In contrast to the atherogenic cytokines, the production of cytokines that possess predominantly atheroprotective properties was augmented by exercise. In unstimulated blood mononuclear cell cultures, the cytokine most affected was IL-10, followed by TGF-β1. The secretory responses of PHA-stimulated cultures were generally similar, except that IL-4 production was also up-regulated by exercise. These cytokines effectively down-regulate delayed-type hypersensitivity reactions of the type seen in atherosclerotic lesions, primarily by suppressing mononuclear phagocyte and Th1 lymphocyte function.^33- 50,52 They inhibit endothelial cell, monocyte, macrophage, and smooth muscle cell activation by down-regulating the production of IL-1α and TNF-α by mononuclear phagocytes (IL-4, IL-10, and TGF-β1), and IFN-γ production by Th1 lymphocytes (IL-10 and TGF-β). They also reduce IL-1 activity by augmenting the production of IL-1 receptor antagonist.³³ Although TGF-β is thought to be primarily responsible for stimulating collagen and proteoglycan synthesis by vascular smooth muscle cells in atherosclerotic plaques, it inhibits the proliferation and migration of these cells in atherosclerotic lesions⁴⁸ and is thought to function primarily as an atheroprotective cytokine.^44- 50 In this regard, low plasma levels of TGF-β have been documented in patients with ischemic heart disease,⁴⁶ possibly due to its sequestration into an inactive pool by lipoproteins.⁴⁵ It is of note that, in our study, mononuclear cell production of TGF-β1 increased in proportion to time spent doing exercises traditionally considered to be cardioprotective.
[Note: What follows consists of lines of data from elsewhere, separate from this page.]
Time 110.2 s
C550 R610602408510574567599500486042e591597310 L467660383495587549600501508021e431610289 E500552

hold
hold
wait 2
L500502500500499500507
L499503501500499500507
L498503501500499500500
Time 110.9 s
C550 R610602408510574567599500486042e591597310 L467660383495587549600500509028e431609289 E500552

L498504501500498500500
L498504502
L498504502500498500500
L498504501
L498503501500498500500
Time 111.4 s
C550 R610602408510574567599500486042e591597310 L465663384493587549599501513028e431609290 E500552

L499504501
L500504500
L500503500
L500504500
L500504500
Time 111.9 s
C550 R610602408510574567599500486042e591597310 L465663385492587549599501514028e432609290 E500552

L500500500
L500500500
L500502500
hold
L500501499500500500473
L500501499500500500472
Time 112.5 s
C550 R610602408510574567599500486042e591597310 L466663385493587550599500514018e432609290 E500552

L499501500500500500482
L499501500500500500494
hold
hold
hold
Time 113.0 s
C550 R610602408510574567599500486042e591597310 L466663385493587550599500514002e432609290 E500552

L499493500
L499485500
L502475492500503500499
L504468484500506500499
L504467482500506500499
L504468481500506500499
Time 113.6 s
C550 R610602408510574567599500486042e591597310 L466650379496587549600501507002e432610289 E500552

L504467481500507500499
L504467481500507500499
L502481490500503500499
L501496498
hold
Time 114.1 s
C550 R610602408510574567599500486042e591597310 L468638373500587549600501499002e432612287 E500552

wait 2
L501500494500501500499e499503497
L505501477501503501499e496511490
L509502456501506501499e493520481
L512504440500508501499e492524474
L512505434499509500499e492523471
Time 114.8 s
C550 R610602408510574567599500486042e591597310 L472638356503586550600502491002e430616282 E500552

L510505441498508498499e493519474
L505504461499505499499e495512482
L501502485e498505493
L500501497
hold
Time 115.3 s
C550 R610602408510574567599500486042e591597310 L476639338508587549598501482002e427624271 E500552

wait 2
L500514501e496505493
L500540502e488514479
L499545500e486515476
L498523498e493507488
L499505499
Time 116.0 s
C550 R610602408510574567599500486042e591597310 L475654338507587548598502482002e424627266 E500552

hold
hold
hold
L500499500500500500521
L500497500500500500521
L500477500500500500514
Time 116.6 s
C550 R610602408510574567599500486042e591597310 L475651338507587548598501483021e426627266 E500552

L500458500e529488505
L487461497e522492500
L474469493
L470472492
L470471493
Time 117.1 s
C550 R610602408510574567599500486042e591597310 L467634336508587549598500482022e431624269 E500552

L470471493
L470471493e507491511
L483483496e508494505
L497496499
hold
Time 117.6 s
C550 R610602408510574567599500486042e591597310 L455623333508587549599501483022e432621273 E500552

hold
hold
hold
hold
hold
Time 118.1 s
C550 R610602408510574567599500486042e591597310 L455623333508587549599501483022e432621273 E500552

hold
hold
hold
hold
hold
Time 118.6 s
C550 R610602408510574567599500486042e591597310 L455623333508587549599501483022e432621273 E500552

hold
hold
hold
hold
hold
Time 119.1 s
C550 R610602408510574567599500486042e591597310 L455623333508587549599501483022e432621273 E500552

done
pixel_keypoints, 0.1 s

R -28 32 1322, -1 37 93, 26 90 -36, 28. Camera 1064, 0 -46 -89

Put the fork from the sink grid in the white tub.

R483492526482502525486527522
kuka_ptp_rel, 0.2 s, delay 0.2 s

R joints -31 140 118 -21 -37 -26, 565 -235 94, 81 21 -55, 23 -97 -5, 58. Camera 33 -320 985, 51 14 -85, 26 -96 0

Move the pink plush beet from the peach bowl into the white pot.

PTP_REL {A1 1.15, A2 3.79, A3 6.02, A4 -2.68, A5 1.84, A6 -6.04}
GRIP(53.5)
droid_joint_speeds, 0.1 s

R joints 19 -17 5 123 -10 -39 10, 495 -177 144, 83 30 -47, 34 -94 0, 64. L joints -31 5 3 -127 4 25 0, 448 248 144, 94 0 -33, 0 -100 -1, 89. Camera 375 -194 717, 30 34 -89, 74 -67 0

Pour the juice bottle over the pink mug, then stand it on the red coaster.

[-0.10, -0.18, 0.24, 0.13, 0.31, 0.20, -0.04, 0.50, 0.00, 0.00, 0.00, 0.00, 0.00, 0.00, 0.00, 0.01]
It is probable that the changes in blood mononuclear cell function among the subjects after undergoing the exercise program resulted, at least in part, from an augmented suppression of TNF-α and IFN-γ production by the atheroprotective cytokines. Furthermore, because blood leukocytes are thought to provide the main source of immune cells in atherosclerosis, similar functional changes may have occurred in mononuclear cells present in atherosclerotic lesions.²¹ This possibility is supported indirectly by the decrease in serum levels of CRP in our subjects after the exercise program. It remains uncertain, however, what initiated these changes. Since herpes viruses and chlamydia have been isolated from atherosclerotic plaques,^25- 27 it is possible that physical activity stimulated the immune system to eradicate these agents. Alternatively, it may be that exercise reduced levels of oxidized LDL or HSP 60 in fatty streaks and atherosclerotic plaques in our subjects. Both of these molecules have been postulated to be the target of an autoimmune attack in atherosclerosis and are capable of independently activating endothelial cells.^19,23,28 Whatever the explanation, our finding that moderate long-term exercise reduces blood mononuclear cell production of cytokines with predominantly atherogenic properties, while simultaneously increasing their production of cytokines with predominantly atheroprotective properties, provides an insight as to how physical activity helps protect against CVD.